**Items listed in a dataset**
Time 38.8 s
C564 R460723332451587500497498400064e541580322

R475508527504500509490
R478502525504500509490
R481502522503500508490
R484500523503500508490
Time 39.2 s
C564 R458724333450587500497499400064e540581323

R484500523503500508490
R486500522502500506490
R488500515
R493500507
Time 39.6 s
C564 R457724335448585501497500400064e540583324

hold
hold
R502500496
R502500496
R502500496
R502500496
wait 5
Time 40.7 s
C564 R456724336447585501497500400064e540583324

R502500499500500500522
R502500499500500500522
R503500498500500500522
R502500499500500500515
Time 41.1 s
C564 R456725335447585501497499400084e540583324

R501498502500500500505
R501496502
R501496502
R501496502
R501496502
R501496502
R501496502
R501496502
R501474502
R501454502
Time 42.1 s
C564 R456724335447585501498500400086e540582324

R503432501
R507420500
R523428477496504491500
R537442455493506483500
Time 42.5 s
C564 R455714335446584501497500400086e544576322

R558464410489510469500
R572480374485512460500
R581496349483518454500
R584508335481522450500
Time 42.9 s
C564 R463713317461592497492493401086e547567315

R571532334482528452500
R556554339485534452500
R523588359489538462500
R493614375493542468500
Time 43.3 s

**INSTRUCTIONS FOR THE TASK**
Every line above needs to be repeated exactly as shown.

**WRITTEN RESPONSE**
Time 38.8 s
C564 R460723332451587500497498400064e541580322

R475508527504500509490
R478502525504500509490
R481502522503500508490
R484500523503500508490
Time 39.2 s
C564 R458724333450587500497499400064e540581323

R484500523503500508490
R486500522502500506490
R488500515
R493500507
Time 39.6 s
C564 R457724335448585501497500400064e540583324

hold
hold
R502500496
R502500496
R502500496
R502500496
wait 5
Time 40.7 s
C564 R456724336447585501497500400064e540583324

R502500499500500500522
R502500499500500500522
R503500498500500500522
R502500499500500500515
Time 41.1 s
C564 R456725335447585501497499400084e540583324

R501498502500500500505
R501496502
R501496502
R501496502
R501496502
R501496502
R501496502
R501496502
R501474502
R501454502
Time 42.1 s
C564 R456724335447585501498500400086e540582324

R503432501
R507420500
R523428477496504491500
R537442455493506483500
Time 42.5 s
C564 R455714335446584501497500400086e544576322

R558464410489510469500
R572480374485512460500
R581496349483518454500
R584508335481522450500
Time 42.9 s
C564 R463713317461592497492493401086e547567315

R571532334482528452500
R556554339485534452500
R523588359489538462500
R493614375493542468500
Time 43.3 s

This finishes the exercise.